Ministry life is often a busy life with a full calendar. A pastor may work long hours or odd hours. A pastor’s wife helps him bear burdens and pray for church members. How does she balance it all and not feel resentful, and how does she help her children see the blessings of church life as greater than the costs?

It helps me to remember that serving my church is one way I love my family:

  1. It’s good for our children’s hearts to learn early “to look not only to [their] own interests, but also to the interests of others” (Philippians 2:4). While this never means neglecting our children and their needs, it does mean teaching them to consider the needs of others.
  2. We want our children to “lay up for themselves treasures in heaven” (Matthew 6:20). When they see us teach a class, drop off a meal, write an encouraging note, or pray for a church member, they witness our investment of time and energy in caring for God’s people, Christ’s Bride (Matthew 16:18 and Revelation 19:7).
  3. We’re part of the Body of Christ, so we shouldn’t neglect meeting together but keep encouraging one another (Hebrews 10:25). We want our kids to see going to church and serving God’s people as a big “get-to,” whether it’s Sunday morning worship or helping at the food pantry on Tuesday. Our attitudes and words make a difference in how they perceive church.

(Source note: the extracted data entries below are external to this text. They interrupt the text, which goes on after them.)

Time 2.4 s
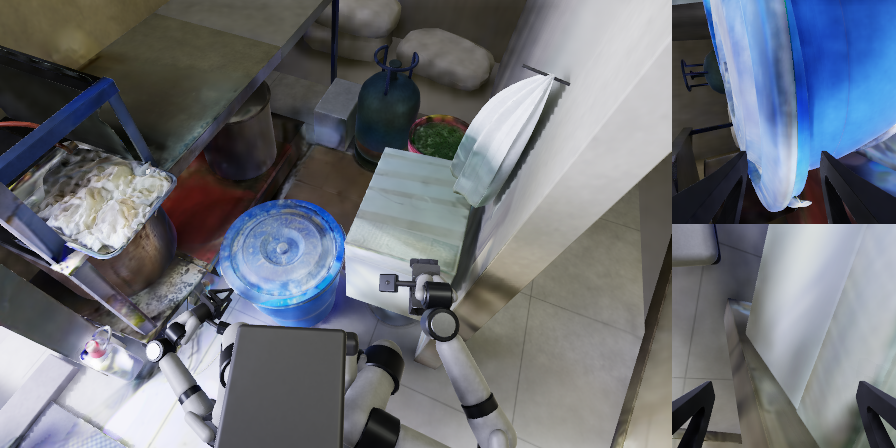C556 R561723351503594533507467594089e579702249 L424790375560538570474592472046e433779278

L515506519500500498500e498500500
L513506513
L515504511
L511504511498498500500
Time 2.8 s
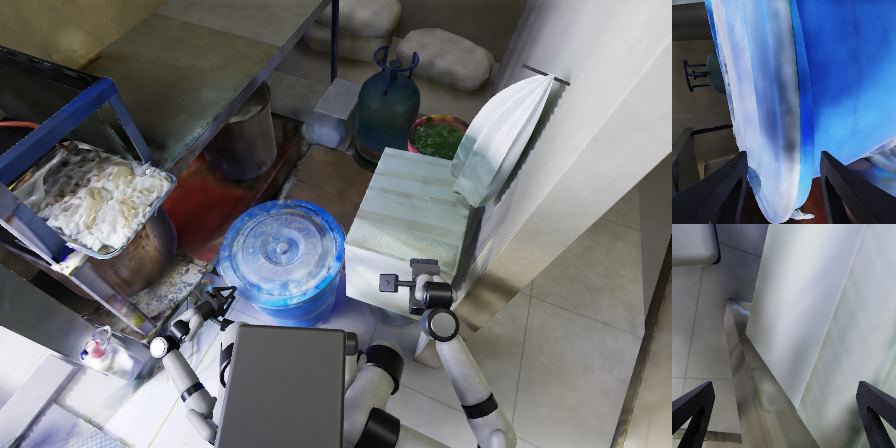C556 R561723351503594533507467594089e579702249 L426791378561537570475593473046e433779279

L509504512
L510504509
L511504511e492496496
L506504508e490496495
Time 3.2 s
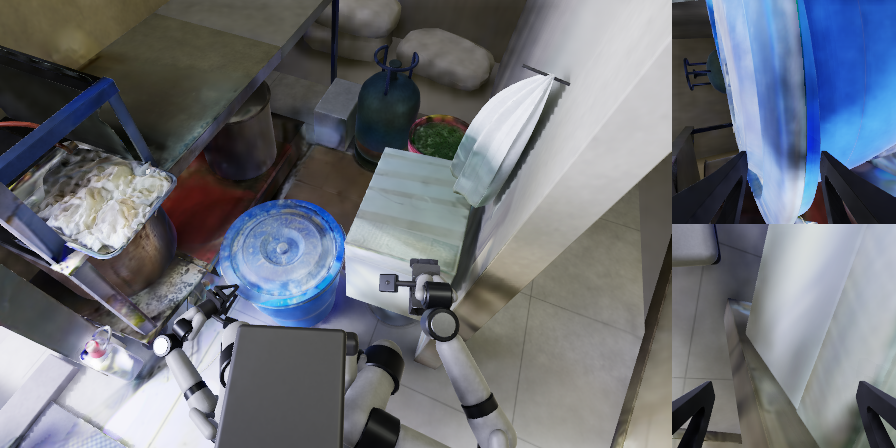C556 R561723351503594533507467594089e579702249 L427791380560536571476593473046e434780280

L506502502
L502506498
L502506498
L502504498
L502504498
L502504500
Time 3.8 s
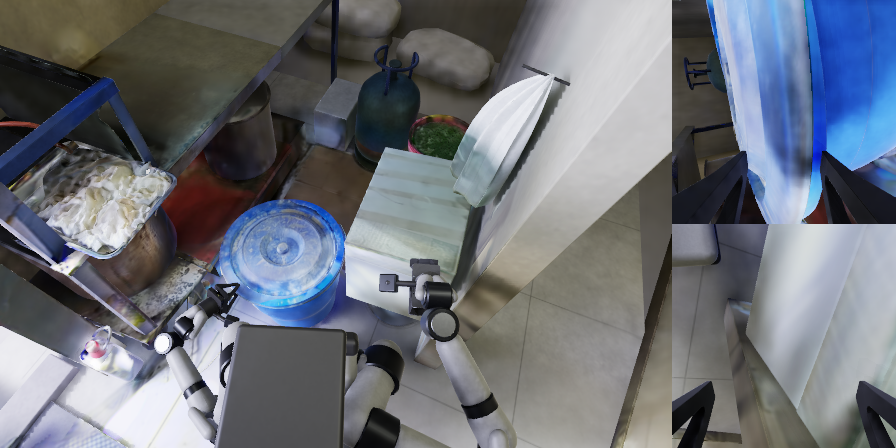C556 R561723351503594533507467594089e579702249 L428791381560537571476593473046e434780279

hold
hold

Sometimes my child must wait while I text, email, or phone a congregant. Sometimes I ask a church friend to hold her thoughts while I fetch a snack from my purse for my hungry child. Loving my children and my church means doing both. I don’t do it perfectly, and I don’t always do it in a way that pleases a church member or my child. But my aim is to be faithful in the call and good work God has given me, including motherhood and being a pastor’s wife (Matthew 25:23).